EU-US data deal on the line as High Court refers Facebook case to European court

The High Court today set out a number of questions which the European court must answer.

THE HIGH COURT today referred a complaint by Max Schrems against Facebook’s data sharing with US surveillance services to the Court of Justice of the European Union (CJEU) for a second time.

The High Court today set out a number of questions which the CJEU will have to answer regarding the validity of data channels between the US and the EU including the Privacy Shield which is a US-EU data sharing deal.

Speaking today, Schrems said he was happy with the outcome of the latest twist in his legal battle against the online giant.

“So far this case is pending for five years.
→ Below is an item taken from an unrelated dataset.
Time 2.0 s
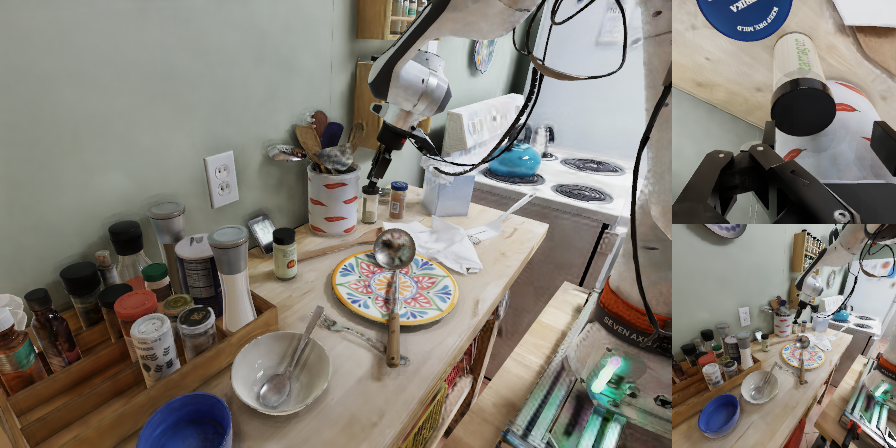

While I was of the view that the Irish Data Protection Authority could have decided over this case itself, but I welcome that the issue will hopefully be dealt with once and forever by the Court of Justice. What is remarkable, is that the High Court also included questions on the ‘Privacy Shield’, which has the potential for a full review of all EU-US data transfer instruments in this case.”

The Privacy Shield was designed by the US Department of Commerce and the European Commission to provide companies on both sides of the Atlantic with a “mechanism to comply with data protection requirements when transferring personal data from the European Union and Switzerland to the United States in support of transatlantic commerce”, according to the US government.

Schrems, an activist who has brought several cases before European courts to strengthen data protection online, said that the controversial data harvesting methods at the centre of the current Facebook scandal were exactly those he had raised in a complaint before the Irish Data Protection Authority in 2011.

Schrems is now launching a new organisation NOYB (None Of Your Business) to help individuals enforce their rights under new EU data regulations due to come into effect in May.

The current scandal has wiped billions off Facebook’s market value and had also led to the suspension of CA chief executive Alexander Nix.

In undercover filming captured by the UK’s Channel 4 television, Nix was seen boasting about entrapping politicians and secretly operating in elections around the world through shadowy front companies.